China’s lunar exploration program is not envisioned as a solo effort. In collaboration with Russia’s Roscosmos, China is leading the development of the International Lunar Research Station (ILRS). This project is planned as a scientific outpost located at the lunar south pole, likely built in stages, starting with robotic missions and eventually hosting long-term human crews. The project is open to other international partners, positioning it as a parallel effort to the US-led Artemis Program.

Beyond the Moon, Mars is the long-term objective. While concrete timelines have not been established, a human mission to Mars is seen as the eventual pinnacle of space exploration. The experience gained from long-duration missions on Tiangong and the development of lunar infrastructure are all seen as stepping stones toward that ultimate goal.

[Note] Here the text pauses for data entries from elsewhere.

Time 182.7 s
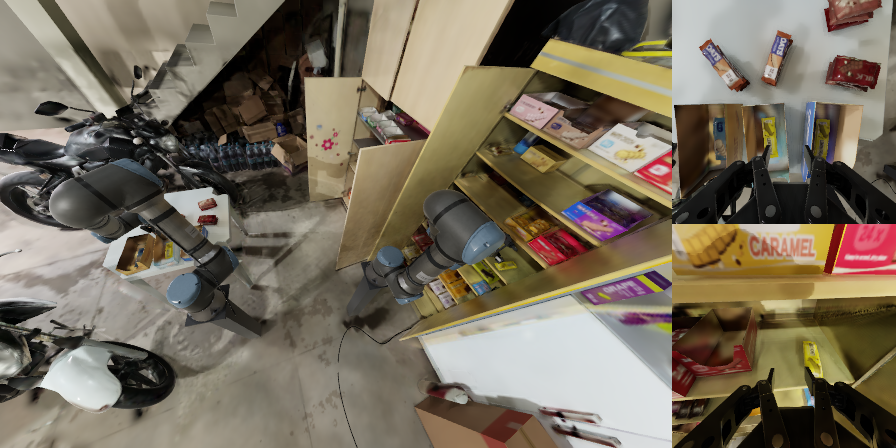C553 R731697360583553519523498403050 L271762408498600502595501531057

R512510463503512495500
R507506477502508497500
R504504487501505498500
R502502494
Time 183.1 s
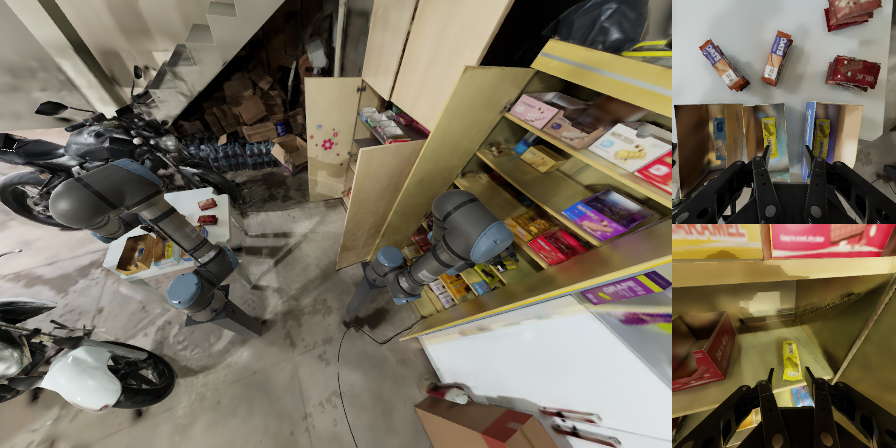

Another significant upcoming project is the Xuntian Space Telescope. While not a CMSA mission in the strictest sense, it is deeply connected to the human spaceflight program. Xuntian will be a large observatory with a field of view 300 times larger than the Hubble Space Telescope. It will not be attached to Tiangong but will fly in the same orbit, allowing it to dock with the station for repairs, upgrades, and maintenance by taikonauts—a capability that Hubble has relied on from the Space Shuttle and which is a major advantage for ensuring the telescope’s longevity.

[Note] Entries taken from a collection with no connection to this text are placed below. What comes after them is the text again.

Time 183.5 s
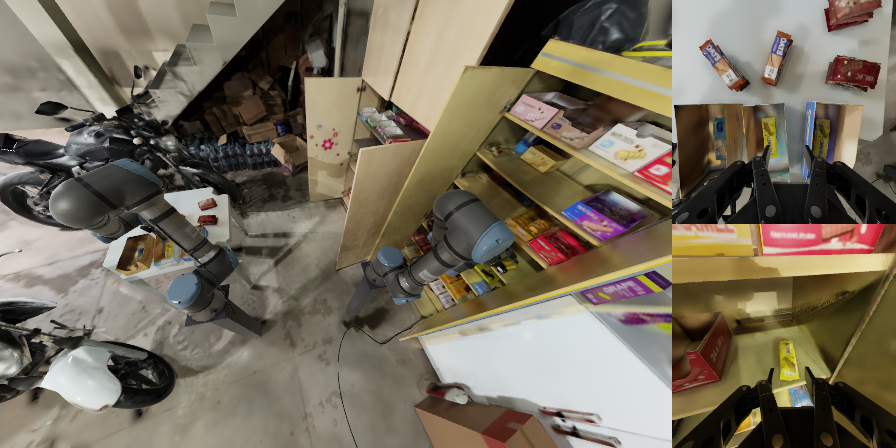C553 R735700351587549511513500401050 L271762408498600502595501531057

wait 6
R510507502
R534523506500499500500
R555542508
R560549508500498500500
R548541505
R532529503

International Cooperation in a Shifting Landscape

The geopolitical context of space exploration has shaped the CMSA’s approach to international cooperation. For many years, the primary platform for international collaboration in human spaceflight has been the International Space Station, a partnership between the US, Russia, Europe, Japan, and Canada. China has not been a partner in the ISS program. US law, specifically a 2011 provision known as the Wolf Amendment, effectively prohibits NASA from engaging in bilateral cooperation with Chinese state entities like the CMSA without specific congressional approval.

This exclusion has, in part, spurred China to develop its own independent capabilities. With the Tiangong space station now operational and the ISS nearing the end of its planned service life around 2030, the dynamic is shifting. The CMSA has actively invited international participation on Tiangong. Through a program run in cooperation with the United Nations Office for Outer Space Affairs, scientific experiments from 17 countries have been selected to fly on the station. These include projects from nations with established space programs, like Switzerland and Germany, as well as from developing countries, like Kenya and Peru.

This makes Tiangong a distinct and alternative platform for global space science. It allows countries that are not partners in the ISS program to gain access to a state-of-the-art microgravity laboratory. The CMSA has also signed cooperation agreements with multiple space agencies, including Roscosmos and the European Space Agency (ESA), on various aspects of space science and astronaut training, although the scope of these collaborations can be influenced by broader geopolitical considerations. The ILRS project is another example of China building an international coalition around its long-term space exploration goals.

Summary

The China Manned Space Agency has executed a patient and highly successful long-term strategy to become a leading power in human spaceflight. Following a deliberate, three-phase plan, it developed the Shenzhou spacecraft to carry its taikonauts, used the Tiangong prototype labs to master orbital operations, and constructed a permanent, multi-module space station. Each step was built on the success of the last, reflecting a philosophy of incremental progress and risk mitigation.

Today, the agency operates the Tiangong space station, a sophisticated scientific outpost that ensures a permanent Chinese presence in low Earth orbit. With a reliable transportation system and a growing corps of taikonauts, the CMSA is now focused on maximizing the scientific return from its orbital laboratory. At the same time, it is developing the next generation of hardware to achieve its next great ambition: landing humans on the Moon and establishing a research base there. In a world where access to space is of growing strategic and scientific importance, the CMSA has secured an independent and capable path, positioning itself as a central player in the future of human exploration.